Like-talkers obsessively test the water, treating each statement not like a staked-out claim but like a bowler’s shadow frame, the implication being that this effort doesn’t really count. Their discussions are stilted, halting, as if the participants were all practicing lessons from foreign language tapes – those rigged interchanges in which everyone is enormously interested in how many brothers and sisters you have and whether or not you want to go to the cinema. As awkward as golfers caught trying to improve their lies, like-talkers conduct a perpetual verbal reconnaissance, stepping gingerly around the treacheries words might hide, tiptoeing past conviction like a strange dog.

You’d think the very air was pot holed, given the stammered way they move from hedge to hedge. But maybe “Vaselined” is more like it because of how “like” gentles any declaration, softens salience, bundles interruption with apology, licks the issue smooth. It is the pre-emptive alibi, which says, “I only meant to say something somewhat comparable to what I said, and even that dilution is something I’d gladly rescind rather than risk offense.” “Like” is the swaddled dialect of political campaigns, dinner guest etiquette, and extended care facilities.

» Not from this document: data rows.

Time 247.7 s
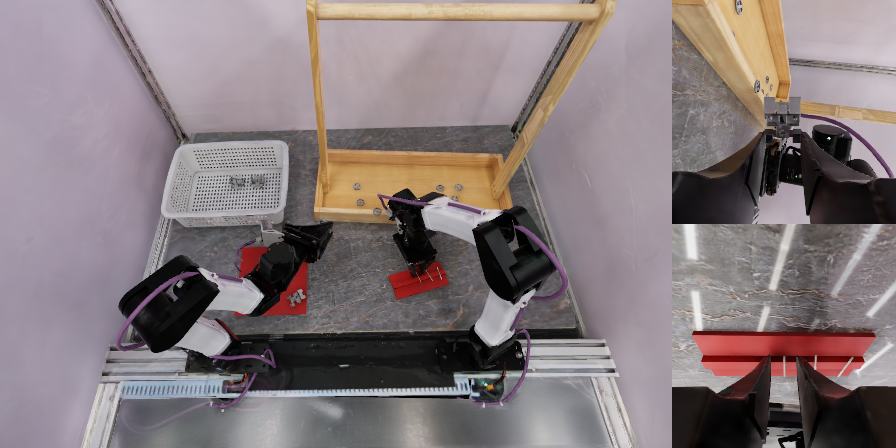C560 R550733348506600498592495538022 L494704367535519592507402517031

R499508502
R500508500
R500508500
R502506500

Don’t confuse like-talk with the venturesome business of metaphor. Although Wallace Stevens refers to poetry’s “intricate evasions of as,” and a fresh crop of “liking” rises from each new edition of the Norton Anthology, that brand of association is intrepid, in that it widens and enhances the lexical play field. And perhaps literature will be the means by which like-talkers may be coaxed out of their stifling caution, so that what sputters out in class may yet find full-throated expression. Otherwise, confined to like-talk, they will be relegated to like-analysis, like-engagement, like-learning-surrogates which, like polyurethane lovers, are dependable enough but seldom inspire.

True, like-talkers may like being liked well enough and may in fact pass inoffensively and unchecked through this university like a bit of gristle through a bowel, but will they shape authentic fascination or forge belief from such relentlessly bated breath? Not likely.